Find the equation of the plane containing these lines

Question

So I was given these lines: $$\frac{x-1}{2} = \frac{y-2}{-2} = \frac{z}{-1}$$ $$ \frac{x}{-2} = y+\frac{5}{3} = z-\frac{4}{0} $$ And I was asked to find out if they are parallel or perpendicular. Now I found that they are not perpendicular since the determinant of the system is not equal to zero. But I was also asked to find the equation of plane containing these line but honestly don't know even where to start. Any Hints?

Answer 1

Since there's a $\frac{4}{0}$ in the second equation I'll only comment on the general procedure of finding out the solution but not the actual computation.

1)To check if the lines are perpendicular, do a dot product of vectors parallel to it(hint:its 0 if they were perpendicular and the 2 vectors would be scalar multiples if they were parallel). The equation of a line passing through a point $x_1,x_2,x_3$ and parallel to (a,b,c) in coordinate form is- $\frac{x-x_1}{a}=\frac{y-x_2}{b}=\frac{z-x_3}{c}=constant=\lambda (say)$ where x,y,z are any points on the line.

2) Finding out the point of intersection- Write the equation of the line in the parametric form, from above it'll give $(x,y,z)=(a\lambda+x_1,b\lambda +x_2,c\lambda+ x_3)$ and put this into the equation of the second line to find out the point of intersection.

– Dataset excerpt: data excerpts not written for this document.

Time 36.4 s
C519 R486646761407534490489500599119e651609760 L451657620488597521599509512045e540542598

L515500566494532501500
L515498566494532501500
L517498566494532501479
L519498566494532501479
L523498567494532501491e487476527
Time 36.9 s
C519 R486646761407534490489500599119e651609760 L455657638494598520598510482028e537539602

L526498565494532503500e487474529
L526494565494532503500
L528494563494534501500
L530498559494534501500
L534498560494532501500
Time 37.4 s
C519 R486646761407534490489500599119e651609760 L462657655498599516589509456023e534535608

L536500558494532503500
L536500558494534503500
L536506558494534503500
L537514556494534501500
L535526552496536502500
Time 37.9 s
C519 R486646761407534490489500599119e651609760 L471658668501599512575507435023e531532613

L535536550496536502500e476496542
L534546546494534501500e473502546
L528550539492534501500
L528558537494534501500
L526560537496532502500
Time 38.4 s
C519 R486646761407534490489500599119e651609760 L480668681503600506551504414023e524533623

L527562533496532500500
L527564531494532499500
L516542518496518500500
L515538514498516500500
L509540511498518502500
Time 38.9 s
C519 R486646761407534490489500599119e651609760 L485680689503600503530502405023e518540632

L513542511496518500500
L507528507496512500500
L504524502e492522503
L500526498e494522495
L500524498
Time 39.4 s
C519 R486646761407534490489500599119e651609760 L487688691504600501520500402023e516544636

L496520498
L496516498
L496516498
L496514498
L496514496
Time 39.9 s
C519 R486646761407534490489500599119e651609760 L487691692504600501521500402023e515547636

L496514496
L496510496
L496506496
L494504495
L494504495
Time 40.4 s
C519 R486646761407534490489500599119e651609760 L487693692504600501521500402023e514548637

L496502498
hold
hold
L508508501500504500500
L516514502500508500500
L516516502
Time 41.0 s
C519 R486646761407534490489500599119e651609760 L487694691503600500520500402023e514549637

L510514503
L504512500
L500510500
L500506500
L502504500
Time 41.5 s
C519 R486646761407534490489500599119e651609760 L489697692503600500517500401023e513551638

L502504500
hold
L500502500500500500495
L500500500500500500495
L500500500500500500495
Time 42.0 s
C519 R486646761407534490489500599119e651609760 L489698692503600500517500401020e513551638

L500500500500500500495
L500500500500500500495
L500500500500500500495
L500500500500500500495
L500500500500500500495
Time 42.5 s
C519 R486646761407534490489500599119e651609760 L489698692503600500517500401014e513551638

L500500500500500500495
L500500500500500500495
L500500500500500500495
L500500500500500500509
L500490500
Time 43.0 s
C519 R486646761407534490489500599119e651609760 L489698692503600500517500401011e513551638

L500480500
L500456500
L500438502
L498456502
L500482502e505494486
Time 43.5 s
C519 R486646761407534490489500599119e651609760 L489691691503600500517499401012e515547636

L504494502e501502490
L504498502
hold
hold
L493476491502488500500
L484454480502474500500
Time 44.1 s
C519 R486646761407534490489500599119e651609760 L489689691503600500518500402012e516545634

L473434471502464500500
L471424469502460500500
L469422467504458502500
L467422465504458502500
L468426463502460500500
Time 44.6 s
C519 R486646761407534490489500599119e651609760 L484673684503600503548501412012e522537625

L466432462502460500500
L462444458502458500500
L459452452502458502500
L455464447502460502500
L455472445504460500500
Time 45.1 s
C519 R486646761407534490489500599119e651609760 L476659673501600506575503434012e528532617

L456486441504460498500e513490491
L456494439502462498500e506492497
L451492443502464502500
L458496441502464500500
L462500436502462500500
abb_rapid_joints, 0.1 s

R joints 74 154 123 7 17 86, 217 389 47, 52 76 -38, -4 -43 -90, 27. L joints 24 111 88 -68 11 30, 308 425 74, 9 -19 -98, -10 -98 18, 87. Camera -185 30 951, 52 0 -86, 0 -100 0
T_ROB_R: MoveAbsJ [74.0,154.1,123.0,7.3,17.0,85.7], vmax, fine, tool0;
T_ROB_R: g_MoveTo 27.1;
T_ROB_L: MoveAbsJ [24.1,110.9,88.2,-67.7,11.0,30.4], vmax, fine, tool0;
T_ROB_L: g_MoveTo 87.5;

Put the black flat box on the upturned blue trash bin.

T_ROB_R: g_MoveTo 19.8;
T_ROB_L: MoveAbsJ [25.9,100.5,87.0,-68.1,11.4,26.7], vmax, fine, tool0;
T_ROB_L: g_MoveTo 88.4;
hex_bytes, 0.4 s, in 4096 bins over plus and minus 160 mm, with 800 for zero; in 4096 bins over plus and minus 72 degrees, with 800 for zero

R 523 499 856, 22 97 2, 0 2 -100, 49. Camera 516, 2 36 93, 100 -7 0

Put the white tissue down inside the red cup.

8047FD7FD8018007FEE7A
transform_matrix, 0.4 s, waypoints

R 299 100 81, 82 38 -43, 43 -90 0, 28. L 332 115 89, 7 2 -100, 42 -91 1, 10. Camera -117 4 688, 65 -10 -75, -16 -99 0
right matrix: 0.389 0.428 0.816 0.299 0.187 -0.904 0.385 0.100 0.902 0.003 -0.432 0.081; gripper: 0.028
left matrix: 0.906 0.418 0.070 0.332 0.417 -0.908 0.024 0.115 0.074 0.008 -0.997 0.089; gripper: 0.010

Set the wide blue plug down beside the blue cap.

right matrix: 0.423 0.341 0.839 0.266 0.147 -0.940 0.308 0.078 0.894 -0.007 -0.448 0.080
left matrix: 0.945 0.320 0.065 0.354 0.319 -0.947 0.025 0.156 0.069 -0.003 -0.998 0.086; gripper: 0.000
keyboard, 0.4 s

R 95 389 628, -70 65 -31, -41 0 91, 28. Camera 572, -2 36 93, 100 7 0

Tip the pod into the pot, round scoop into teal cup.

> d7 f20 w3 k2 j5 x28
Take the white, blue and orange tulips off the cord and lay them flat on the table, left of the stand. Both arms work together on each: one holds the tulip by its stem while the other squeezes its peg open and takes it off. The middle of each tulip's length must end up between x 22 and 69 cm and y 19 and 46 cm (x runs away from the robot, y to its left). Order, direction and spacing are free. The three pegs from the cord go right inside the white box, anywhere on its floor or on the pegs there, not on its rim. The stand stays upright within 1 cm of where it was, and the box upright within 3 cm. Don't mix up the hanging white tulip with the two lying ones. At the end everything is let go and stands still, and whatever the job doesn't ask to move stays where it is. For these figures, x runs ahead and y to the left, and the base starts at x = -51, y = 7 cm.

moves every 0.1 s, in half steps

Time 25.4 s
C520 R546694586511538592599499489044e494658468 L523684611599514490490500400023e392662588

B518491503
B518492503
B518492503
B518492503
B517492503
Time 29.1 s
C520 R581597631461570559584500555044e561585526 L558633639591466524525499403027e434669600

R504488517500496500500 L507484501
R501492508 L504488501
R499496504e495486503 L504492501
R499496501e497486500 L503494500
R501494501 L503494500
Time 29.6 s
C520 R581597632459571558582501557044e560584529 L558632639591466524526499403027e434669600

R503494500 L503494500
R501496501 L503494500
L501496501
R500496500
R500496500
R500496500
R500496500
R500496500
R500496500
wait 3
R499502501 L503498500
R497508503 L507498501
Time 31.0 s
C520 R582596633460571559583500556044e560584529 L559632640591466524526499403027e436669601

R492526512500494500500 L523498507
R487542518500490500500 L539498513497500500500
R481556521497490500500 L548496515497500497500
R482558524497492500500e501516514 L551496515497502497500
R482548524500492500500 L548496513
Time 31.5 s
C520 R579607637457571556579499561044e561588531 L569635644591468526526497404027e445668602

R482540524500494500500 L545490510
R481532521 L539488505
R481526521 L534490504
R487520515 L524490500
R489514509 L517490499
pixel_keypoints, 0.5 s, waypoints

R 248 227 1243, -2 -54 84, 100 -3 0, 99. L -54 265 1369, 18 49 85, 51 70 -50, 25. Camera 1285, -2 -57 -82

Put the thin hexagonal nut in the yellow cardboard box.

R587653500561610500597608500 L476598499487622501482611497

3) Now having a point in the plane and 2 lines passing through it you would be able to write the equation of the plane containing the lines with the following procedure- given 2 lines are $\frac{x-x_1}{a_1}=\frac{y-x_2}{b_1}=\frac{z-x_3}{c_1}$ and $\frac{x-y_1}{a_2}=\frac{y-y_2}{b_2}=\frac{z-y_3}{c_2}$ and they pass through the point ($\alpha_1,\alpha_2,\alpha_3$), then the equation of all the points (x,y,z) in the plane would satisfy $(x-\alpha_1,y-\alpha_2,z-\alpha_3).\{(a_1,b_1,c_1)\times(a_2,b_2,c_2)\}=0$, i.e., this is the equaiton of the plane in coordinate form.(it can be interpreted as saying that the dot product of any vector inside the plane with the normal to the plane is always 0 since the vector is parallel to the plane and hence perpendicular to the normal.

Answer 2

Personally, I prefer to write lines in parametric form. $\frac{x- 1}{2}= \frac{y- 2}{-2}$ is the same as $1- x= y- 2$ or $y= 3- x$. $\frac{x- 1}{2}= \frac{z}{-1}$ is the same as $1- x= 2z$ or $x= 1- 2z$. Taking z as parameter, t, we have $x= 1- 2t$, $y= 3- x= 3- 1+ 2t= 2+ 2t$, $z= t$. For the second line, assuming you mean $\frac{x}{-2}= \frac{y- 5}{3}= \frac{z- 4}{0}$, from $\frac{x}{-2}= \frac{y- 5}{3}$ we get $3x= -2y+ 10$ or $2y= 10- 3x$. Taking parameter s such that $x= 2s$, $2y= 10- 6s$ so $y= 5- 3s$. The "$\frac{z- 4}{0}$" means that z is the constant, $z= 4$.

So the two lines are given by $x= 1- 2t$, $y= 2+ 2t$, $z= t$, and $x= 2s$, $y= 5- 3s$, $z= 4$. They are not parallel because the "direction vectors", -2i+ 2k+ z and 2i- 3s are not parallel- one is not a multiple of the other. The only other possibilities are that they intersect pr are skew. If they intersect then there exist two numbers, s and t, such that $x= 1- 2t= 2s$, $y= 2+ 2t= 5- 3s$ and $z= t= 4$. Setting t= 4 in the x-equation, $x= 1- 8= -7= 2s$ so $s= -7/2$. Setting t= 4 and s= -7/2 in the y-equation, $y= 2+ 8= 5+ 21/2$ which is false. There are no values of s and t that make all three equations true so the lines do not intersect.

The lines are neither parallel nor do they intersect. They are skew. There is no plane that contains both lines.